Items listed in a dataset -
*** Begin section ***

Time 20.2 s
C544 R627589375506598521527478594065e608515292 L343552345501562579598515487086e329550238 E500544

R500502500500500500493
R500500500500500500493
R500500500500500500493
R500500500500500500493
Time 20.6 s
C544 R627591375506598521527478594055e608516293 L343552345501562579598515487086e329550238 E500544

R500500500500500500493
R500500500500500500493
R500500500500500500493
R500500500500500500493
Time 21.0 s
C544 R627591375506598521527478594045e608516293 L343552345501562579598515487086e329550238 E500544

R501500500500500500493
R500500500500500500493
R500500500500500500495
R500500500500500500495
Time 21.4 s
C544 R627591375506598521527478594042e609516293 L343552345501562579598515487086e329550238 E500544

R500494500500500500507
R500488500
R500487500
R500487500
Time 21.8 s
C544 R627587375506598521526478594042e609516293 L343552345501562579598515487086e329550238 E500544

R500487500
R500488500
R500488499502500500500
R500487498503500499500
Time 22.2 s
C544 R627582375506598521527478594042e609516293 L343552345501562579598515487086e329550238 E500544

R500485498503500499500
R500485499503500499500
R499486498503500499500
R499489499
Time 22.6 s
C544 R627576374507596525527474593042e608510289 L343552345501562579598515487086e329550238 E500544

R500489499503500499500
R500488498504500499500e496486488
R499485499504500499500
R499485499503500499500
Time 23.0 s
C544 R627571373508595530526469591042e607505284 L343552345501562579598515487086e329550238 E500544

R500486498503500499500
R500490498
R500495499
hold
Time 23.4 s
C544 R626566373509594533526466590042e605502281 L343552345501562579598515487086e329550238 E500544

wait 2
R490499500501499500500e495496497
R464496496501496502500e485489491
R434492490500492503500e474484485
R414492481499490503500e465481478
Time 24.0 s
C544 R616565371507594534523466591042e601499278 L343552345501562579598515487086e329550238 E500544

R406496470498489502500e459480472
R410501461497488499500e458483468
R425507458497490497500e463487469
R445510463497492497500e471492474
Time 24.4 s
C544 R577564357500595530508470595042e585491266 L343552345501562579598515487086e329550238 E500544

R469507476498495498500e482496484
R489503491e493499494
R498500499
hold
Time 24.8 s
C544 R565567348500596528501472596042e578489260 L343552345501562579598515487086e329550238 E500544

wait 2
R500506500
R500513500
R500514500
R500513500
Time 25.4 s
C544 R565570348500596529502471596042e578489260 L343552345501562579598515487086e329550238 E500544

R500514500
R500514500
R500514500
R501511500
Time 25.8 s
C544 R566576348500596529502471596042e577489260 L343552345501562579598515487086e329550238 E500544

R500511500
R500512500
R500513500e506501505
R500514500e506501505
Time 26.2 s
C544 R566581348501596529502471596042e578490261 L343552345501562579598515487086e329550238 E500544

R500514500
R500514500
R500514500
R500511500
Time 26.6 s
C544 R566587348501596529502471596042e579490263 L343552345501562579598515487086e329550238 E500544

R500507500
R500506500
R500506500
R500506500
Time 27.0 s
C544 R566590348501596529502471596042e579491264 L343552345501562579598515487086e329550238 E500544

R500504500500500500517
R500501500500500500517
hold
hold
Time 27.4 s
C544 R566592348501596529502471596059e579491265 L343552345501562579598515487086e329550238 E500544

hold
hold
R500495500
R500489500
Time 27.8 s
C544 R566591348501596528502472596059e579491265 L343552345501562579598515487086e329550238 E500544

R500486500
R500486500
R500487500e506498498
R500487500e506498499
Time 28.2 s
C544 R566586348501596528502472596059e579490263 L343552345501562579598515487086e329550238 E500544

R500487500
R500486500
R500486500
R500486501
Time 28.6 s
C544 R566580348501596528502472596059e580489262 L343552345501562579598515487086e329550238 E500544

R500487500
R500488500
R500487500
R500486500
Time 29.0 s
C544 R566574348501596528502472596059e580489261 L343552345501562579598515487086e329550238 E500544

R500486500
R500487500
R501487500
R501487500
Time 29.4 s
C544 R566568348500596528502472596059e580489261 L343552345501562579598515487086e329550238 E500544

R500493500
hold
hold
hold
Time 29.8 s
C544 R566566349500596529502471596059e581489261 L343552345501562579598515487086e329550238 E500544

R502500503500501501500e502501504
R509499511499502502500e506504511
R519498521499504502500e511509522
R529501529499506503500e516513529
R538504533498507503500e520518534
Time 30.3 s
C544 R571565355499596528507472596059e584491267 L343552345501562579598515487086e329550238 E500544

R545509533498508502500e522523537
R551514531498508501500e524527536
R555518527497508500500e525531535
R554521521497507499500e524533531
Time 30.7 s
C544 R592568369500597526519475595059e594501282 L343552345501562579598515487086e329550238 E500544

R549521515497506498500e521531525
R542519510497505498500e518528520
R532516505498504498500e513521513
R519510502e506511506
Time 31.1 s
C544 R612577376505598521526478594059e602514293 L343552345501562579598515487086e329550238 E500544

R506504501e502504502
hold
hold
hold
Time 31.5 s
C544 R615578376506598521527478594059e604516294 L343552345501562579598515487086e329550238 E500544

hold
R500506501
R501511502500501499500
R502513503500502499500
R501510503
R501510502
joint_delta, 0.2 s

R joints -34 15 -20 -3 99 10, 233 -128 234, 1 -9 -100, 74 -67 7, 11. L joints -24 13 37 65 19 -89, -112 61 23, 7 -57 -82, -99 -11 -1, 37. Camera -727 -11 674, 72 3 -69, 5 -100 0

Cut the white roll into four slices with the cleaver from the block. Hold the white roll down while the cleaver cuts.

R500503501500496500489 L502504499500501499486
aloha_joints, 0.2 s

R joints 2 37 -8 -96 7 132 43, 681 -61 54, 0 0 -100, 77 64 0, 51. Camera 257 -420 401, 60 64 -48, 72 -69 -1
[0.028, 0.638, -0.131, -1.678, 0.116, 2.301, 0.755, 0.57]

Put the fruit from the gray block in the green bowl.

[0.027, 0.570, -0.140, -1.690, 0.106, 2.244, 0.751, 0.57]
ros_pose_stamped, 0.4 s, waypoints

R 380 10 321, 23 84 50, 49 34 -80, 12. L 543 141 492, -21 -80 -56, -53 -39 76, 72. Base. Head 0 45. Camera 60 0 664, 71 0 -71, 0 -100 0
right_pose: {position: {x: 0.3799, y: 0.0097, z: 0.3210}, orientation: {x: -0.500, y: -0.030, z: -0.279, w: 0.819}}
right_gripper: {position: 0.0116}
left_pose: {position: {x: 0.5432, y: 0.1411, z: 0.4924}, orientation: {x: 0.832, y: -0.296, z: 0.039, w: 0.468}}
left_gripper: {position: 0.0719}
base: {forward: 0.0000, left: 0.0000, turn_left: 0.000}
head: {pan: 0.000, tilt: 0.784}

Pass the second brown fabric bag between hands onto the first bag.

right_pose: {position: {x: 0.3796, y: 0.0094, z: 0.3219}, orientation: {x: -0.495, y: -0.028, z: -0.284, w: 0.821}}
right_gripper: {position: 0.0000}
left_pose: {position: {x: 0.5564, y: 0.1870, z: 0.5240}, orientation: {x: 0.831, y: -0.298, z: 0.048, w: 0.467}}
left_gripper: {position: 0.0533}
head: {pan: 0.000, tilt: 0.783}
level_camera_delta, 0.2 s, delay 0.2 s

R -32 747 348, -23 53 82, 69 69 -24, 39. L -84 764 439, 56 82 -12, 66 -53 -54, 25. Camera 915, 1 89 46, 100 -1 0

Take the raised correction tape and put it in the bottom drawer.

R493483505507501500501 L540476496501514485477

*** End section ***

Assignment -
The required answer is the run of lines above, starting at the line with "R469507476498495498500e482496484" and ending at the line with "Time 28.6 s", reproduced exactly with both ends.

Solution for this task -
R469507476498495498500e482496484
R489503491e493499494
R498500499
hold
Time 24.8 s
C544 R565567348500596528501472596042e578489260 L343552345501562579598515487086e329550238 E500544

wait 2
R500506500
R500513500
R500514500
R500513500
Time 25.4 s
C544 R565570348500596529502471596042e578489260 L343552345501562579598515487086e329550238 E500544

R500514500
R500514500
R500514500
R501511500
Time 25.8 s
C544 R566576348500596529502471596042e577489260 L343552345501562579598515487086e329550238 E500544

R500511500
R500512500
R500513500e506501505
R500514500e506501505
Time 26.2 s
C544 R566581348501596529502471596042e578490261 L343552345501562579598515487086e329550238 E500544

R500514500
R500514500
R500514500
R500511500
Time 26.6 s
C544 R566587348501596529502471596042e579490263 L343552345501562579598515487086e329550238 E500544

R500507500
R500506500
R500506500
R500506500
Time 27.0 s
C544 R566590348501596529502471596042e579491264 L343552345501562579598515487086e329550238 E500544

R500504500500500500517
R500501500500500500517
hold
hold
Time 27.4 s
C544 R566592348501596529502471596059e579491265 L343552345501562579598515487086e329550238 E500544

hold
hold
R500495500
R500489500
Time 27.8 s
C544 R566591348501596528502472596059e579491265 L343552345501562579598515487086e329550238 E500544

R500486500
R500486500
R500487500e506498498
R500487500e506498499
Time 28.2 s
C544 R566586348501596528502472596059e579490263 L343552345501562579598515487086e329550238 E500544

R500487500
R500486500
R500486500
R500486501
Time 28.6 s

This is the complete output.